Eric Kaneps, vice president of sales and marketing, Renaissance Lakewood.

What challenges are you currently facing in the pharmaceutical market, and how is your organization addressing them?

One of the biggest challenges we’re navigating right now is the uncertainty around tariffs, which is impacting material costs and complicating long-term planning. These increased costs ultimately affect our clients, so we’re doing everything we can to minimize the impact.

We work closely with our suppliers to stay ahead of potential changes and identify cost-saving opportunities where possible. Internally, we’re building more flexibility into our sourcing strategies and timelines. We also maintain open, proactive communication with our clients — so they’re aware of potential cost shifts early and can make informed decisions.

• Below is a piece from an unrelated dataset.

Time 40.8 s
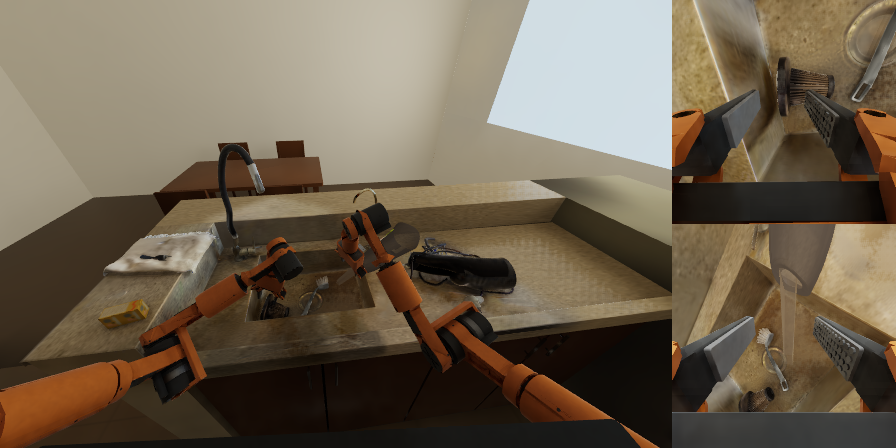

It’s a complex issue, but transparency and collaboration go a long way in helping everyone stay on track.

Robert Cornog, senior director, product development, and Kevin Schaab, senior drug development consultant, Quotient Sciences.

How are Quotient Sciences’ capabilities helping clients navigate the current uncertainties in drug development and regulatory environments?

Robert Cornog: Like all companies, we’re continuing to monitor the impacts of recent BIOSECURE Act, FDA and NIH changes, and proposed US tariffs. We remain committed to supporting our pharma and biotech partners even in times of uncertainty, applying our expertise across drug development to save time and remove risk, particularly for rare disease and other programs seeking accelerated regulatory pathways.

Kevin Schaab: With capabilities in both the US and the UK, we feel well-positioned to serve the needs of companies seeking CDMO/CRO partners in times of global uncertainty from a drug development perspective.